Inicio todos os dias, senão a todas as horas, jornadas diferentes com o ser humano.

Não há ser mais robusto e complicado, mais sábio e ignorante, mas divertido e envolvente. O ser humano enquanto ser pequeno, bebé ou criança, vê a minha angústia, consegue perceber se estou triste ou feliz e, por isso consegue distinguir uma lágrima num oceano inteiro, o que m deixa deveras surpreso e inibido. Inacreditavelmente, num acto de facto humano de ser ingénuo e puro, a criança brinca comigo, recupera o meu sorriso; faz o seu splash-splash, que me faz cócegas; corre para mim espalhando o seu sorriso estridente entre gritos apaixonantes de alma intocável; tudo isso, nas praias que me dão abrigo e, por tal vejo-me na obrigação de lhe beijar os pés. Perante tal tolice minha, a criança grita mais, ri e corre numa alegria imensa enchendo-me o coração que é de sangue azul, mas não aristocrata, que imaginando um mundo sem crianças entristece; e chora lágrimas tal salgadas que até me sinto agoniado com o péssimo sabor da inexistência dos pequenos. São eles que me fazem viver, nunca duvidei de tal. Mas o tempo passa, e o que ontem foi criança morena a quem eu beijei o corpo, hoje é miúdo, pré-adolescente, com manias de rebeldia e actos encantadores revolucionários. Desse pobre, eu tenho pena, nada mais que isso. É alguém que sem saber a pequenez dos seus actos tenta acordar os mais crescidos.

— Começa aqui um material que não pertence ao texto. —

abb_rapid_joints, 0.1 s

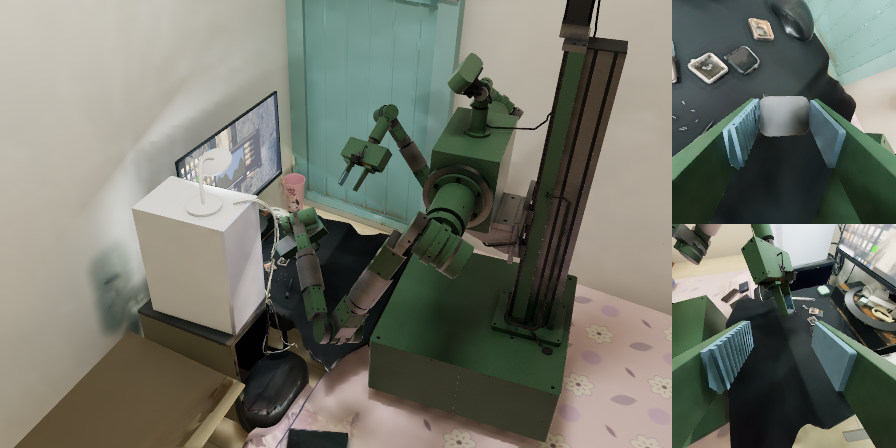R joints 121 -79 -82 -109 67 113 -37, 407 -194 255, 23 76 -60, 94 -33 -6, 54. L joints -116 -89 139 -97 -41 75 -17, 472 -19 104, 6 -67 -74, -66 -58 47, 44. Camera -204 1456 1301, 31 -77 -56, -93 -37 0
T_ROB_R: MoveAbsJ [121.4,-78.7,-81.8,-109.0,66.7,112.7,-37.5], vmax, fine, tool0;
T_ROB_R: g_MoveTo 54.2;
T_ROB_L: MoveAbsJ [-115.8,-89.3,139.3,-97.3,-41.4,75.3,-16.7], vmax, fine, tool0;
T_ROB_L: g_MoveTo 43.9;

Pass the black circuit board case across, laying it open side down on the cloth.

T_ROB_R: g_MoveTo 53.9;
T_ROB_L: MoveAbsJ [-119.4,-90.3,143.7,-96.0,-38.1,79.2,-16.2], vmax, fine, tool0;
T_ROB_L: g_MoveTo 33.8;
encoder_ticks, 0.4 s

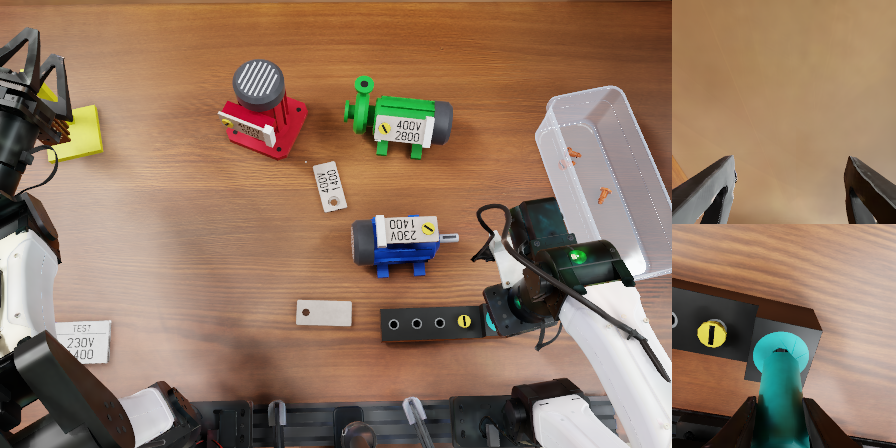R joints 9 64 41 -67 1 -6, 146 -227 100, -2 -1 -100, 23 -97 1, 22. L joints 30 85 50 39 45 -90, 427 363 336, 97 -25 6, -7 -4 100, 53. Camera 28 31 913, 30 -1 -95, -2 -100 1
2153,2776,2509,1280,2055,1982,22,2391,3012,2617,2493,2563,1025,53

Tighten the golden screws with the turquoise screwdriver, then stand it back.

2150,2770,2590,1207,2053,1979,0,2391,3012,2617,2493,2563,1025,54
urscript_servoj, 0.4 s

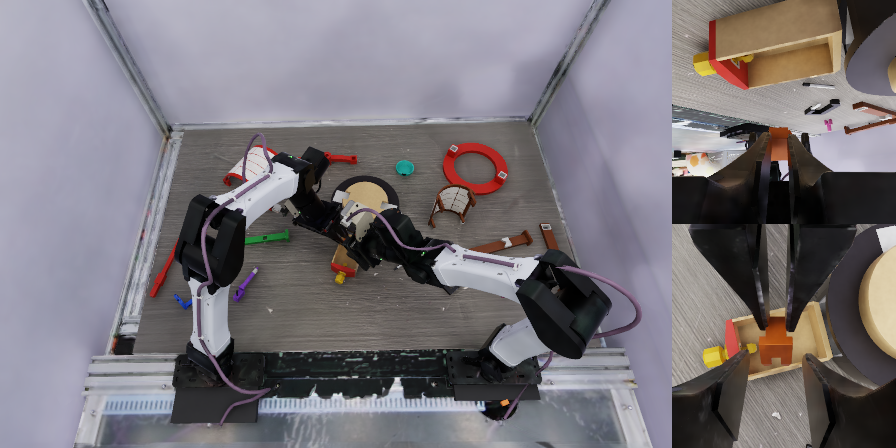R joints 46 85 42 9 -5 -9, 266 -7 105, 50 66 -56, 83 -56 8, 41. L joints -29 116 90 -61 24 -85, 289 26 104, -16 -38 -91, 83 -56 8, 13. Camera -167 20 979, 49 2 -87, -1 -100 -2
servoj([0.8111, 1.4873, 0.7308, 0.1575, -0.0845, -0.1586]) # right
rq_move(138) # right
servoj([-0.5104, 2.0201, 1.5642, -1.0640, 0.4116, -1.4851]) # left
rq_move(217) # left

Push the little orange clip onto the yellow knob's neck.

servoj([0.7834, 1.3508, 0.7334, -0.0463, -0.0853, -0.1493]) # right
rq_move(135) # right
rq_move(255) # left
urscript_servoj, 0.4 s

Em má fase se encontra, revolta-se pela incompreensão das novas obrigações que até então não existiam e da incompreensão dos pais. Mas a idade passa e dizem os humanos mais velhos que aquilo também há-de passar; no entanto eu digo que não passa, mas adormece, e com o passar dos anos vai morrendo no coração, ou acorda pelas razões erradas, todos sabemos. Eu também me revolto, mas as minhas revoluções já vão fazendo alguns estragos, quando me vejo com os nervos a flor da pele devido às guerras desumanas, às discussões sem fundamento, ao ferimento que me causa quem me esquece e me tenta destruir, quando me cortam a respiração, são gotas de agua a mais e revolto-me. Vou continente adentro, desbasto, grito, discuto, magoou. Vejo o mal que fiz, mas não e por isso que não o volto a fazer; no entanto, no momento, assombrado pela minha pertinácia, recolho as tropas e volto com as tropas para o vasto território que me foi consagrado. Passo dias ou anos, em sossego e quieto entre lágrimas e arrependimentos, porém, se me voltam a ferir o orgulho, reviro o coração de criança mimada, choro e faço quem me magoa chorar comigo. Não. Não me orgulho de ser assim, mas é feitio, e apesar de tudo, baseio-me naquela máxima de que feitio não é defeito. Às vezes paro, penso e questiono-me que idade teria na idade humana? Nunca cheguei a uma conclusão valida. Mas mesmo assim vou procurando no seu crescimento semelhanças com a minha pessoa.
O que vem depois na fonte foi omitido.